Despite Omar’s comments, Democrats are clearly struggling to reconcile the differences between the factions within their party.

Shortly after the election, “Squad” member Rep. Alexandria Ocasio-Cortez criticized Democrat Rep. Connor Lamb for spending too little on Facebook ads.

“If you’re not door-knocking, if you’re not on the internet, if your main points of reliance are TV and mail, then you’re not running a campaign on all cylinders,” she told the New York Times. “I just don’t see how anyone could be making ideological claims when they didn’t run a full-fledged campaign.”

While she tried to qualify her comments by claiming that Democrats should not see each other’s platforms as “the enemy,” she said any Democrats with an agenda that did not match hers is “just setting up their own obsolescence.”

“I need my colleagues to understand that we are not the enemy,” she later argued. “And that their base is not the enemy. That the Movement for Black Lives is not the enemy, that Medicare for All is not the enemy. This isn’t even just about winning an argument. It’s that if they keep going after the wrong thing, I mean, they’re just setting up their own obsolescence.”

AOC also singled out Sen. Joe Manchin of West Virginia days after the election, publicly stating her disapproval of his pushback to the radical, socialist agenda pushed by her progressive faction.

https://twitter.com/AOC/status/1326969135826427906?s=20

Just a couple of weeks ago, Democrats on a leaked caucus call expressed also demonstrated a clear rift in the party after expressing frustration about the progressive rhetoric used for the 2020 election, claiming that it lost them seats in the House.

“[If] we are going to run on Medicare for All, defund the police, socialized medicine, we’re not going to win,” House Majority Whip Jim Clyburn, a Democrat from South Carolina said.

While “Squad” member Rep. Rashida Tlaib tried to defend the democratic socialist agenda against other Democrat members’ attacks, saying that attempting to cater to one group’s preferences is wrong, Rep. Abigail Spanberger of Virginia reaffirmed Clyburn’s concerns, saying that if leftists couldn’t reevaluate the platforms they relied on for the Nov. 3 election, they would lose in a landslide in the 2022 midterms.

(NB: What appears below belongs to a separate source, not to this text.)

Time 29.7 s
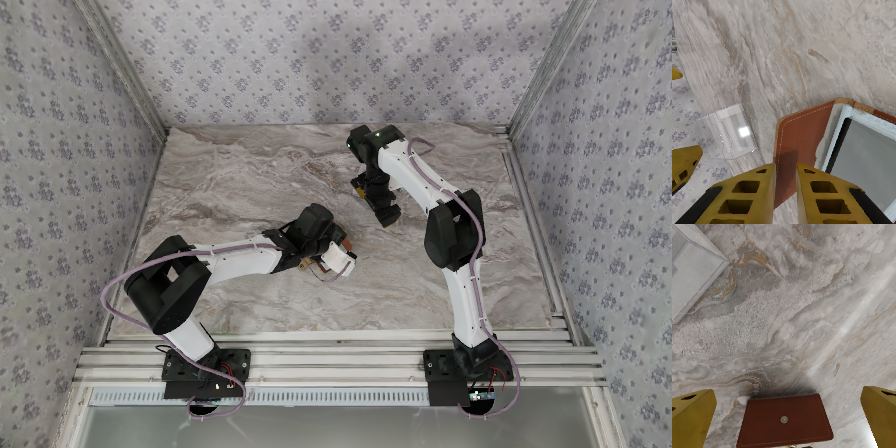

“No one should say ‘defund the police’ ever again,” Spanberger said. “Nobody should be talking about socialism.”

When questioned about Spanberger’s comments from the caucus call by WaPo’s Capehart, Omar merely brushed them off, blaming the losses on the narratives pushed by Republicans.

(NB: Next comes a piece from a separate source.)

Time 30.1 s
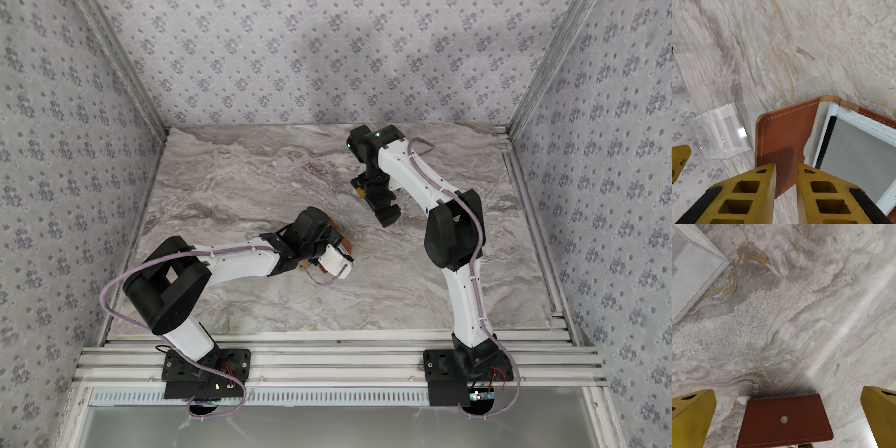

“I have not seen a single analysis to point to a research data point that that is actually something that had an impact,” she said.

Shortly after claiming that the Democrats are, despite all evidence, a united front, Omar claimed that the amplification of these “lies and smears” by some of her liberal colleagues as “shameful.”

“I mean, there are so many lies and smears that the Republicans engage in that have had an impact on races,” Omar said.

“To blame a movement that has shown up for us in the most aggressive way to deliver a decisive victory for President-Elect Biden is really shameful and something that I can’t even believe my Democratic colleagues are doing,” she continued. 

And while Omar expressed gratitude that President Donald Trump was not re-elected, she failed to mention that despite sharing a party with former Vice President Joe Biden, her progressive platform may not be warmly accepted by his corporatist administration.